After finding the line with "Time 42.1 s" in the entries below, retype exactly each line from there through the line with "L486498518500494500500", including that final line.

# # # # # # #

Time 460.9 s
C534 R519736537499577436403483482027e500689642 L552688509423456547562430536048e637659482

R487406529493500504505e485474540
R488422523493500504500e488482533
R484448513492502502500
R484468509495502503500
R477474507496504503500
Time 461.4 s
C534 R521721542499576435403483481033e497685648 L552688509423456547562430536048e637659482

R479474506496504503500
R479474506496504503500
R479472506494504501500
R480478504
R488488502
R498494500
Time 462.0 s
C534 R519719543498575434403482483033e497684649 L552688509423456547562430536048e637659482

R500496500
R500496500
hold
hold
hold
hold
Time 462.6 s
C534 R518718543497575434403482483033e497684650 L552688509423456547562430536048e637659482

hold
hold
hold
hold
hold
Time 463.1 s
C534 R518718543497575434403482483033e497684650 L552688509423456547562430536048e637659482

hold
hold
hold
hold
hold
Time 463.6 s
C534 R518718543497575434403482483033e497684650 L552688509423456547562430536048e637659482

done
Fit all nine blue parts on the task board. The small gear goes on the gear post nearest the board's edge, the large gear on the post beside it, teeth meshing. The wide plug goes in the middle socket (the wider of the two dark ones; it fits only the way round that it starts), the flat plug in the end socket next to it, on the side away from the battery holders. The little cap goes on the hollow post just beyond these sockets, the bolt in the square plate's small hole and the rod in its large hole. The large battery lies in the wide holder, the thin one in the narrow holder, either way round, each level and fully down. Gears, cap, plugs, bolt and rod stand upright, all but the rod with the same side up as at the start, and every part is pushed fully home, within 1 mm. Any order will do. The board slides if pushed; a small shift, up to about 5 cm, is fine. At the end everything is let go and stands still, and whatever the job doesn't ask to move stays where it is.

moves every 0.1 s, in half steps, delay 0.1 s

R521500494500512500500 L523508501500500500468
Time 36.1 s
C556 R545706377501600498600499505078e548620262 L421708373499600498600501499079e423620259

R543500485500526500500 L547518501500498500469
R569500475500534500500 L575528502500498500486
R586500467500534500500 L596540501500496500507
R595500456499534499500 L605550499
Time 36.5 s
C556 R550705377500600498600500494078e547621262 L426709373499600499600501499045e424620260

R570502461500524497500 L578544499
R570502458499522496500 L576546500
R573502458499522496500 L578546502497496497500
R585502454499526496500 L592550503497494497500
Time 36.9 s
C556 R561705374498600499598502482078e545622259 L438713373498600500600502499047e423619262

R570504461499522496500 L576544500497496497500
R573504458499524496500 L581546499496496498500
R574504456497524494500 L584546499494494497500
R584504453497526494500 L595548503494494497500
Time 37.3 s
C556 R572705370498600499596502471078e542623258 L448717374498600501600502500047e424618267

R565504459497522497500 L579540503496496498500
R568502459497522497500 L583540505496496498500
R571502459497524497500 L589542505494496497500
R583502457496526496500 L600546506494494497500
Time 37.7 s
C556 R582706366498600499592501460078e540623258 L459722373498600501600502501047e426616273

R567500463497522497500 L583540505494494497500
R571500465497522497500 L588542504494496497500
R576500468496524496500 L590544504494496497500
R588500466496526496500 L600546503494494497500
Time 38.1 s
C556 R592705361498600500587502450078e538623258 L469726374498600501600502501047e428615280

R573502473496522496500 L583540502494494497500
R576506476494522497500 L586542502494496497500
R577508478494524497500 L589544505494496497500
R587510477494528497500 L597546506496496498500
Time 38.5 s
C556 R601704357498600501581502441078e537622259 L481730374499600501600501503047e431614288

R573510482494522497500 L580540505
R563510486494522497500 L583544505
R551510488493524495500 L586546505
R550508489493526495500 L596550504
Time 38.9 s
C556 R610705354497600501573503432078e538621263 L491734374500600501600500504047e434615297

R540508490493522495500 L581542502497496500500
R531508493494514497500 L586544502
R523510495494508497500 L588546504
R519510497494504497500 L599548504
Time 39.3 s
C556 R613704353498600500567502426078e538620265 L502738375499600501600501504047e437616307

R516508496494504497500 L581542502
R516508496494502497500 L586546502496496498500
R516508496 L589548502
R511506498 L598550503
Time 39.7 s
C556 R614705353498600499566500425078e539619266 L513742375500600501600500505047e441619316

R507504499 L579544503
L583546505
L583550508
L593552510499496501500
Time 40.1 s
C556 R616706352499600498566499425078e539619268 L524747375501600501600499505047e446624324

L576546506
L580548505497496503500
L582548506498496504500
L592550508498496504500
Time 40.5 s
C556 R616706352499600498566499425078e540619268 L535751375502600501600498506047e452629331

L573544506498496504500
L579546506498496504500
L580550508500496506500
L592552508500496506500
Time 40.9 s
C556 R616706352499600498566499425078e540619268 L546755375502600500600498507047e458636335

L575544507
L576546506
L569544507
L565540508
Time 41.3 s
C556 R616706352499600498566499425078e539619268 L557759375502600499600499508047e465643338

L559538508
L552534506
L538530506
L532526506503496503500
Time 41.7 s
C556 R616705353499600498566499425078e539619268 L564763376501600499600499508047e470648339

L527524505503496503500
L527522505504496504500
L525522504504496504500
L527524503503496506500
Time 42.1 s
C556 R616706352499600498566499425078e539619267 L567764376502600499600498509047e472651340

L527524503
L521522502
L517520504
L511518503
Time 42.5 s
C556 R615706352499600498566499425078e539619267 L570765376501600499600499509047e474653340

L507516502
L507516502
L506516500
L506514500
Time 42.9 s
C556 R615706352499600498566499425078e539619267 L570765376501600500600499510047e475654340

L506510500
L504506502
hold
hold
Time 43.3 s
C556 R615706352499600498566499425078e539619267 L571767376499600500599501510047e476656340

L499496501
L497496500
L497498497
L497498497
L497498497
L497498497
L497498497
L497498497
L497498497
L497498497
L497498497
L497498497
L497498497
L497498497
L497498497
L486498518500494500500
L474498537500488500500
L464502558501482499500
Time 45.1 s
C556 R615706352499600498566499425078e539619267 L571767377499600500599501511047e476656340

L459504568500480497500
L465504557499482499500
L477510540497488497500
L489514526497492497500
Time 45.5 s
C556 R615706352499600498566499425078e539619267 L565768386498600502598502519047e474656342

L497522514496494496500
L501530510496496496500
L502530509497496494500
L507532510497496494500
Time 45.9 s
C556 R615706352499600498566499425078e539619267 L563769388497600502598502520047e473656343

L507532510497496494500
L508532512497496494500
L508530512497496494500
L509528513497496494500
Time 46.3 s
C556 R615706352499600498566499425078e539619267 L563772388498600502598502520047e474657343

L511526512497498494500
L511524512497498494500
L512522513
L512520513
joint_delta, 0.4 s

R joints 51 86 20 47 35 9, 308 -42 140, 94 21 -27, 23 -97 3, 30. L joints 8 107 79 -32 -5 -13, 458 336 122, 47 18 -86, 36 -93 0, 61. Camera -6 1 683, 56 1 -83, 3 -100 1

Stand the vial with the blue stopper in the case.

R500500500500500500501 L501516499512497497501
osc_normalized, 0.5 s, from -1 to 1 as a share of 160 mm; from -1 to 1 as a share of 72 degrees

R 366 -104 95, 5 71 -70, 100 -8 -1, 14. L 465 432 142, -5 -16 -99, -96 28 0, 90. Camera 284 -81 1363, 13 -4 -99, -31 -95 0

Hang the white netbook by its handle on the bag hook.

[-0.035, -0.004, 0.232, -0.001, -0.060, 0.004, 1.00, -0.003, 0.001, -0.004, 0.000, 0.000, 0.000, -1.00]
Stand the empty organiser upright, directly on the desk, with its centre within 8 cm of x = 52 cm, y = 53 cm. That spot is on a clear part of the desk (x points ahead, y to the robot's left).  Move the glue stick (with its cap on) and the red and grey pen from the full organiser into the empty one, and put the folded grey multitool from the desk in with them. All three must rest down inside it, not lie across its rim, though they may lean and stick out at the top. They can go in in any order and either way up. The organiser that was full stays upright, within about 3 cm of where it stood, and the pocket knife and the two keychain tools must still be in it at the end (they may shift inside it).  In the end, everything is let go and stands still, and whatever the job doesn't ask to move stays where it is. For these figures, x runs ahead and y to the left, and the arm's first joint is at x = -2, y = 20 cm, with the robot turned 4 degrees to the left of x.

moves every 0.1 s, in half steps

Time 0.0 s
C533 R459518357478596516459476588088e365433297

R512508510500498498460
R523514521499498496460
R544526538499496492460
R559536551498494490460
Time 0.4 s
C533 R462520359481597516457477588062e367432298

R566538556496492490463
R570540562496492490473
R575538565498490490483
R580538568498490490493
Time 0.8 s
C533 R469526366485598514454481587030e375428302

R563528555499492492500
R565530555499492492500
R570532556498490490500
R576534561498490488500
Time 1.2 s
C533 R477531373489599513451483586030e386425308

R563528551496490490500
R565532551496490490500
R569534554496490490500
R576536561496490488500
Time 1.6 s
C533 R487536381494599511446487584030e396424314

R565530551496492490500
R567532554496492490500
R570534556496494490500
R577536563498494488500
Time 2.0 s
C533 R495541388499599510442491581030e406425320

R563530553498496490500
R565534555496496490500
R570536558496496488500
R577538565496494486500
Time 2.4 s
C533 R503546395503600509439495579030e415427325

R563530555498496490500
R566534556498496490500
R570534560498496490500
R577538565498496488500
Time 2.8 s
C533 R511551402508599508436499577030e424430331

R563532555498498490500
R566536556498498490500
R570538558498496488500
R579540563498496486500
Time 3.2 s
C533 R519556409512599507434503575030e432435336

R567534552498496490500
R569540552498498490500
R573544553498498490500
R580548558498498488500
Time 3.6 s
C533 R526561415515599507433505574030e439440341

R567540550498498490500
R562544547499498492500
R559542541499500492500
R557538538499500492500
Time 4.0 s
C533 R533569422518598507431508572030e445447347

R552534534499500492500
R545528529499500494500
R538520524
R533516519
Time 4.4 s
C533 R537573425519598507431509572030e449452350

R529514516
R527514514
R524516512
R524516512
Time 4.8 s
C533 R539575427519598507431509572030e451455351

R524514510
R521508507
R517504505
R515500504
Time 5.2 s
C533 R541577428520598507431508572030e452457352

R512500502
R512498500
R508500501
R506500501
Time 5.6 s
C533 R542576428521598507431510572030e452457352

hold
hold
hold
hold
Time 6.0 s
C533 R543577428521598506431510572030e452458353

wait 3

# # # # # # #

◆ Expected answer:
Time 42.1 s
C556 R616706352499600498566499425078e539619267 L567764376502600499600498509047e472651340

L527524503
L521522502
L517520504
L511518503
Time 42.5 s
C556 R615706352499600498566499425078e539619267 L570765376501600499600499509047e474653340

L507516502
L507516502
L506516500
L506514500
Time 42.9 s
C556 R615706352499600498566499425078e539619267 L570765376501600500600499510047e475654340

L506510500
L504506502
hold
hold
Time 43.3 s
C556 R615706352499600498566499425078e539619267 L571767376499600500599501510047e476656340

L499496501
L497496500
L497498497
L497498497
L497498497
L497498497
L497498497
L497498497
L497498497
L497498497
L497498497
L497498497
L497498497
L497498497
L497498497
L486498518500494500500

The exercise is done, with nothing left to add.